Conversations around how to ensure sufficient food for the growing sub-Saharan African (SSA) population are driving discussions among agricultural policy makers on how to promote food self-sufficiency. These conversations coincide with a rapid rate of forest depletion across much of the continent, with research and on-the-ground evidence pointing to agricultural expansion as a key driver of forest loss. 

A shift in production processes through technology application that incorporates precision farming, the internet of things (IoT), cloud computing, big data, drones, biotechnology innovations, smart farming, and robotics – broadly referred to as agriculture 4.0 – is being witnessed across the globe. Research to date tends to emphasise the use of this suite of technologies from a high-income country (HIC) perspective, with less attention to its relevance in low- and middle-income countries (LMICs). 

Yet there is considerable scope for the application of agriculture 4.0 technologies to enable farmers to produce more on existing land in a sustainable way, consequently reducing the expansion of agricultural land to feed the continent’s population, as is common in SSA. However, just as was the case with the Asian Green Revolution, it is not certain whether SSA will tap into this new wave of technology that has the potential to lead to the production of more food per unit area. In our perspective paper, we ask this pertinent question: “Is sub-Saharan Africa ready for the new wave of agriculture 4.0 revolution”. Tackling this question could prove to be game-changing.
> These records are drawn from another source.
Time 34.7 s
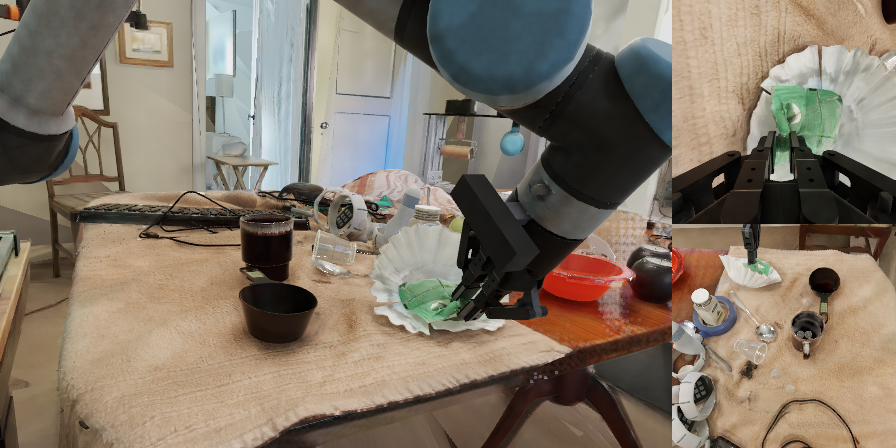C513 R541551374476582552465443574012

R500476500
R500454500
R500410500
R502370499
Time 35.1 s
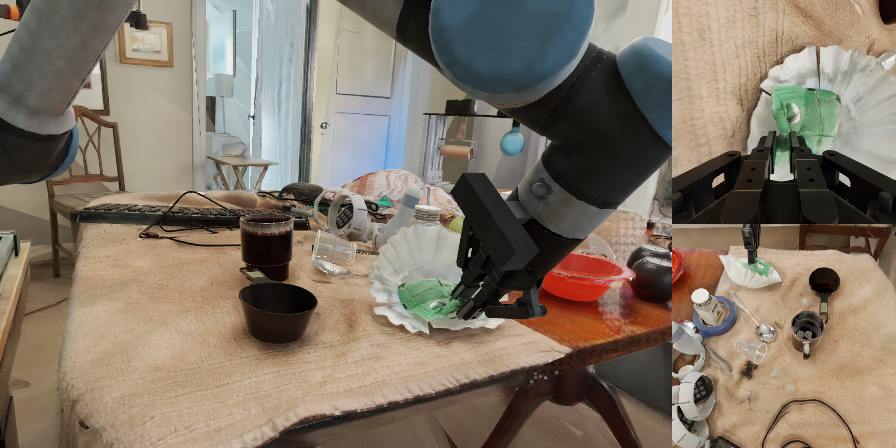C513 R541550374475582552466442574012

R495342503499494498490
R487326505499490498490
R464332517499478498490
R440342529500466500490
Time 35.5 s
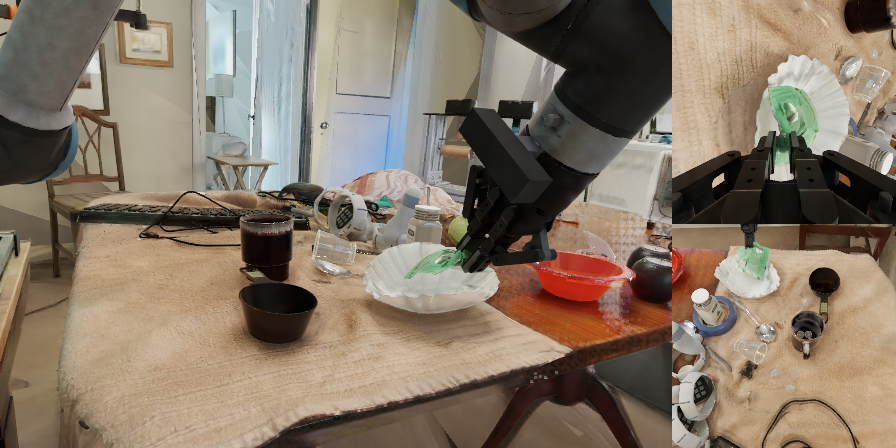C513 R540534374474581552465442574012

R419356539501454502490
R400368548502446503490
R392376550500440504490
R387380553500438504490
Is sub-Saharan Africa ready? 

We looked at readiness for adoption of this suite of technologies in SSA based on five dimensions: scale; finance and capital for investment, research, and development; availability of leapfrog technology and digital infrastructure; institutions, governance, and ethics; and finally, education and skills.
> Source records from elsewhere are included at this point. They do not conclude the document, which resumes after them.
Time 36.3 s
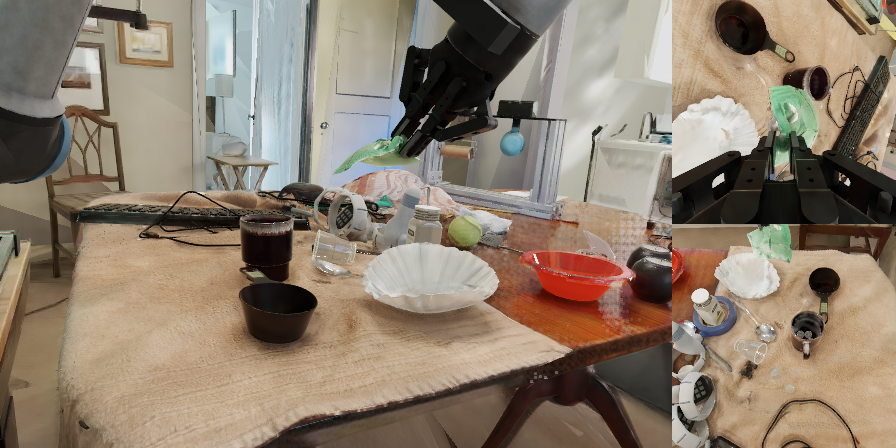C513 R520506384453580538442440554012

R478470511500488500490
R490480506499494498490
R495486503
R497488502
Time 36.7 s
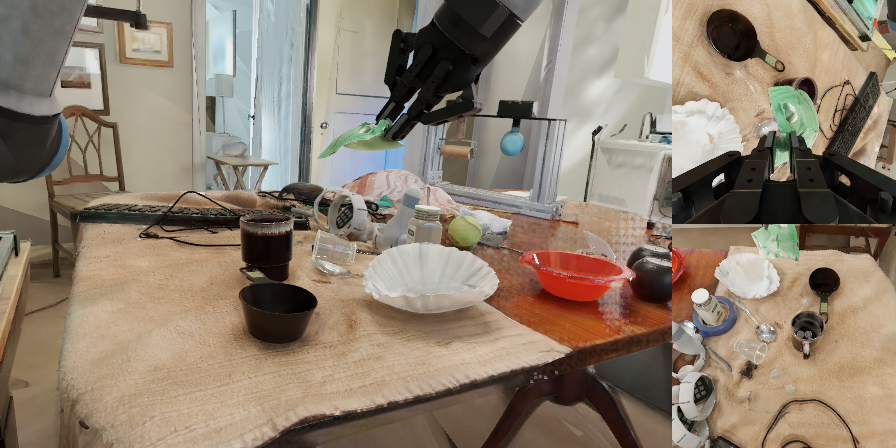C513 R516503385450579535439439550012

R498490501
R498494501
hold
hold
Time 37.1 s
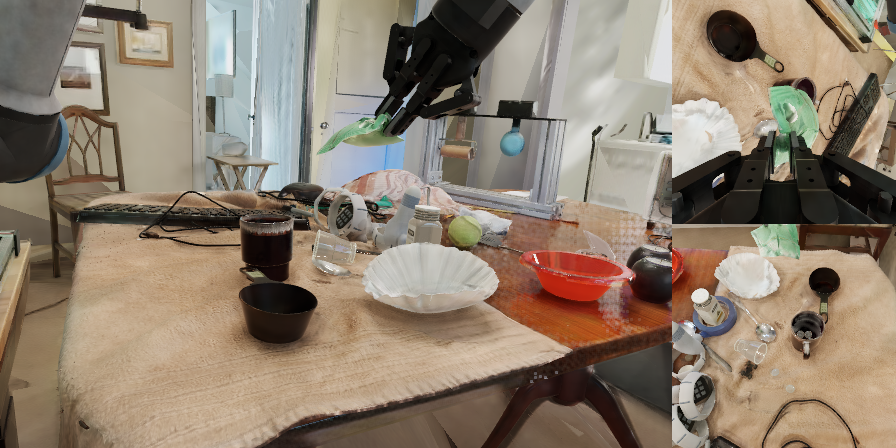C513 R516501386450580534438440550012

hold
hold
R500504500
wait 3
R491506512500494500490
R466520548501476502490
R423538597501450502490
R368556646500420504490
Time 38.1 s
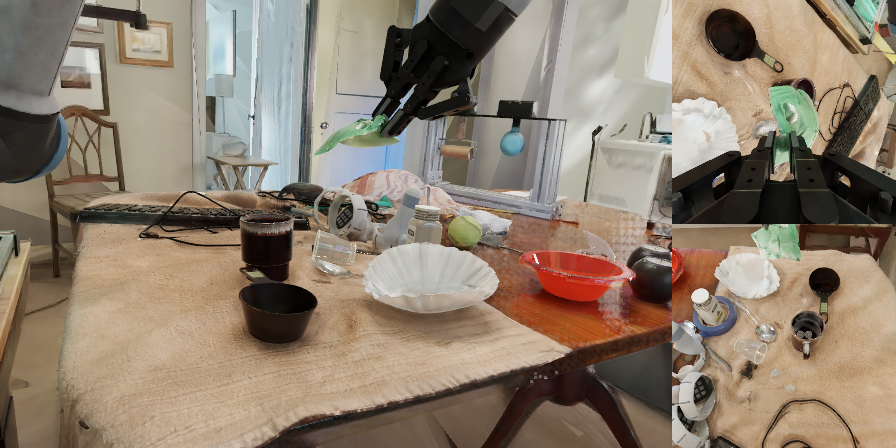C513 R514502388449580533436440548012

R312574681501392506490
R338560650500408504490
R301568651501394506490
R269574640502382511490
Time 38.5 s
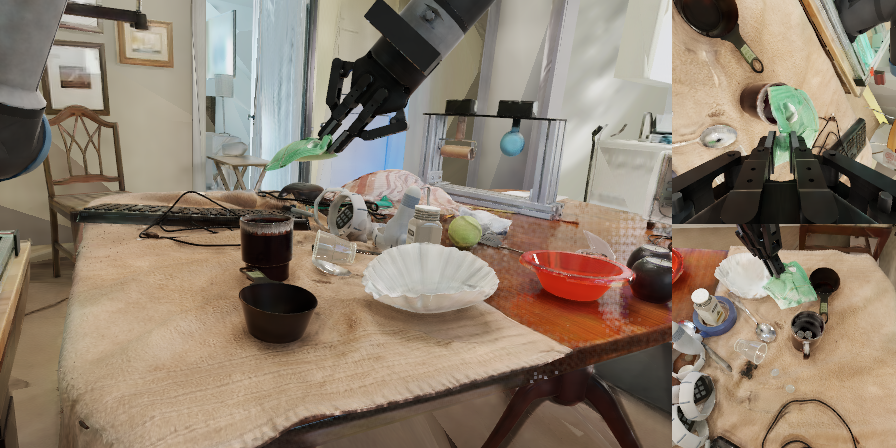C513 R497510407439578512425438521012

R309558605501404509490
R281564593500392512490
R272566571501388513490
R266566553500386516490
We find there is potential for SSA’s smallholder farmers to adopt a suite of agriculture 4.0 technologies that could increase food production on the same amount of land without increasing cropped area from previously uncultivated land. 

This can be achieved in part through practices such as precision seeding that increases plant population per area, fertiliser application, and soil mapping that supports soil fertility diagnosis to ensure the right type and amount of input is applied. Improved soil diagnosis could result in more sustainable food production by reducing the costs of inputs and reducing environmental pollution from excess fertiliser and herbicide application. 
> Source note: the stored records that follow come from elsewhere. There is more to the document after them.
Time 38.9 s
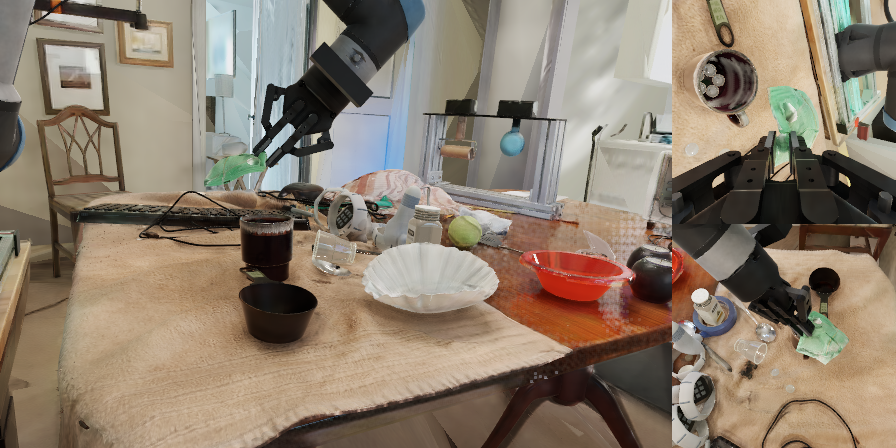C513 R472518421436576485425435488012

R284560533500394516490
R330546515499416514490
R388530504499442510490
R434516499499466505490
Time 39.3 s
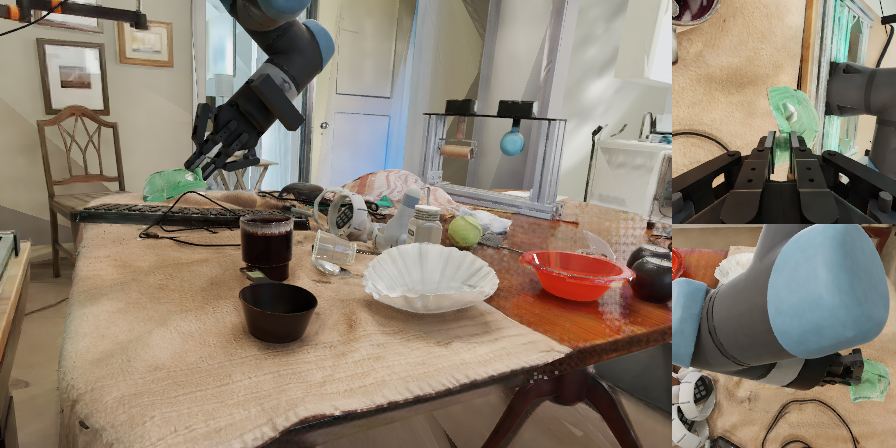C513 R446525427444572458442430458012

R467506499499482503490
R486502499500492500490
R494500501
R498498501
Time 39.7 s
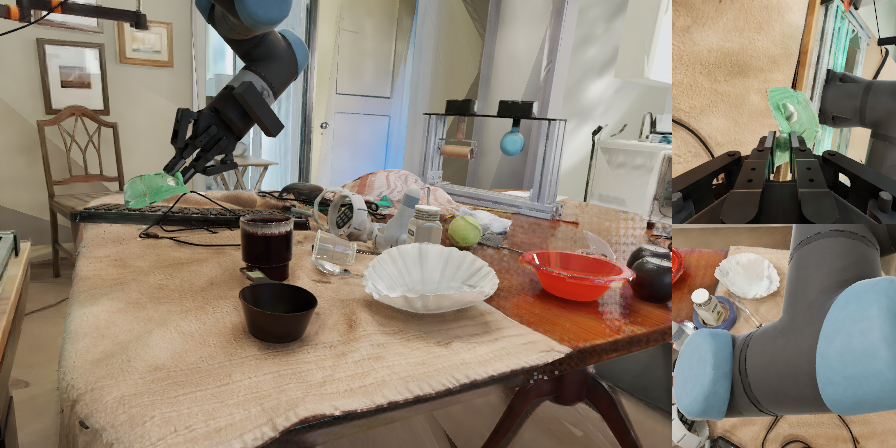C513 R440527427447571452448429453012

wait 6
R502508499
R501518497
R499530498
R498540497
However, adoption across the continent is not straightforward due to gaps in knowledge, skills, finance, and infrastructure. Further, there are ethical concerns around data management and issues of disconnecting farmers from the landscape.

Finally, technologies that improve the productivity and profitability of smallholder agriculture could make agricultural expansion more, not less, likely, highlighting the importance of understanding agricultural intensification in the context of property rights and institutions across landscapes. 

The question of how SSA can feed its growing population amidst challenges such as climate change and variability, and loss of important biodiversity from intensive monocropping and land expansion, is at the core of the Sentinel project, which seeks better ways to manage the triple objectives of food production, biodiversity conservation and inequality reduction in Ethiopia, Ghana and Zambia.